Abbas Güçlü

Abbas Güçlü

aguclu@milliyet.com.tr

Tüm Yazıları
Haberin Devamı

       MİLLİ Eğitim Bakanlığı son üç ayda üç kez öğretmen alımı yaptı. Ama hiçbirisinde de hedefe ulaşamadı. Son öğretmen alımı için başvurular bu ay içerisinde gerçekleşti. Sonuç: Yine fiyasko. 18 bin 410 kadroya karşın, 4 bin 688 başvuru yapıldı. Bunlardan en ez dörte biri, tıpkı daha önceleri olduğu gibi tayin yerini beğenmediğinden göreve başlamayacağı için 18 bin 410 kadronun 15 bini yine boş kalacak. Yani binlerce okulda dersler yine boş geçmeye devam edecek...
20 yıl önce öğretmen açığı vardı. Yine var. Bu kafayla gidildiğinde 20 yıl sonra da öğretmensiz okulları, boş geçen dersleri tartışıyor olursak hiç şaşırmayalım.
Yabancı dil, özellikle de İngilizce günümüzün olmazsa, olmaz kurallarından biri. Peki bu konuda yeterli öğretmen yetiştiriliyor mu? Kesinlikle hayır. Bırakın gerçek İngilizce öğretmenini, yabancı dille eğitim yapan üniversite mezunlarına bile İngilizce öğretmenliği yolu açıldığı halde 5 bin 945 kadroya sadece ve sadece 672 başvuru oldu.
Bu durum karşısında Milli Eğitim Bakanlığı muhtemelen önümüzdeki ay yeni öğretmen alımı yapacak.

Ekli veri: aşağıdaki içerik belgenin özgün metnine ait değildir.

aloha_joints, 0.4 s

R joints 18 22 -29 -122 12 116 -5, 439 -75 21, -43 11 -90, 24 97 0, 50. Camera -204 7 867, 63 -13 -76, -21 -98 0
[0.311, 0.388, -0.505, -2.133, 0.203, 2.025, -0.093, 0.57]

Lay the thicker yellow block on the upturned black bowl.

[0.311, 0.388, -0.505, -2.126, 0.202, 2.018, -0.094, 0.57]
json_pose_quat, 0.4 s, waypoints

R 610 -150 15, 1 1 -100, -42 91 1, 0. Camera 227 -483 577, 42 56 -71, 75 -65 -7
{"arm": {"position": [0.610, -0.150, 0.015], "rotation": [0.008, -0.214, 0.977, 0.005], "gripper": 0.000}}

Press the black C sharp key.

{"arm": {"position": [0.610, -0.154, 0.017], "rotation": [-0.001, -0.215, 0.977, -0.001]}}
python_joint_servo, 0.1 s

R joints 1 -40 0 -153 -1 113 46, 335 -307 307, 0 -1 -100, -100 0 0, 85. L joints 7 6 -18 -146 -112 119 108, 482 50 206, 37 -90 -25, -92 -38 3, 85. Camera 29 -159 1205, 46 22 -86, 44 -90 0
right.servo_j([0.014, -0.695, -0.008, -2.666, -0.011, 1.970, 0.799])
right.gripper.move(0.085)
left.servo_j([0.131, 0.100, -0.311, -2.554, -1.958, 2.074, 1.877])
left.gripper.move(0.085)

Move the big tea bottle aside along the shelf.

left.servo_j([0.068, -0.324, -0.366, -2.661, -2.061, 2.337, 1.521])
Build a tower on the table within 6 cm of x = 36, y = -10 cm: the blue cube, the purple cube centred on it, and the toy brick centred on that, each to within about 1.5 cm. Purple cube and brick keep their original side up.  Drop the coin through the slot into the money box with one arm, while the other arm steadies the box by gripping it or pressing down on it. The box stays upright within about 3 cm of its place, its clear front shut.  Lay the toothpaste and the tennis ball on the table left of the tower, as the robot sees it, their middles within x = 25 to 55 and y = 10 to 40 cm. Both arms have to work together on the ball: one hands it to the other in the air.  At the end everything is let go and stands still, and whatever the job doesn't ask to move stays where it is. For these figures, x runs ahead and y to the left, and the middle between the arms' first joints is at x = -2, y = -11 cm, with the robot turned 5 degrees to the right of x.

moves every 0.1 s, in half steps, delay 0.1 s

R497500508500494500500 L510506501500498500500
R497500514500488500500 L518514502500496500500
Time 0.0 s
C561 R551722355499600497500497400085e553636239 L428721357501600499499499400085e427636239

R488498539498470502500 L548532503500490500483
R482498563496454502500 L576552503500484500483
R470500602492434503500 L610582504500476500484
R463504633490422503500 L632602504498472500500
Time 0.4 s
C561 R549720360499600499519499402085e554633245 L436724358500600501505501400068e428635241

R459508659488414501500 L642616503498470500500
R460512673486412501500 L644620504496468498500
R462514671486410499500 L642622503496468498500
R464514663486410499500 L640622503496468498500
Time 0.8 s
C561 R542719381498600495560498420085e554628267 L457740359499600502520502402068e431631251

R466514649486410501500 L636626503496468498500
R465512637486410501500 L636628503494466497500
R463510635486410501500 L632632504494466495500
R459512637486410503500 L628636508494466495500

Sonucun, alım koşulları değişmediği takdirde bugünkünden farklı olmasını beklemek ise hayal olur.
Bu arada derslerin boş geçmemesi için Milli Eğitim Bakanlığı'nın bütün dikkatlerini bu yöne yönelterek YÖK'le birlikte acilen bir çözüm üretmesi gerekiyor. Bu çözüm artık tezsiz mastır mı, yoksa setrifika programları mı olur bunu kendileri bilir. Ama, öğretmensiz okullara, boş derslere artık ne öğrencilerin, ne de velililerin tahammülü kaldı...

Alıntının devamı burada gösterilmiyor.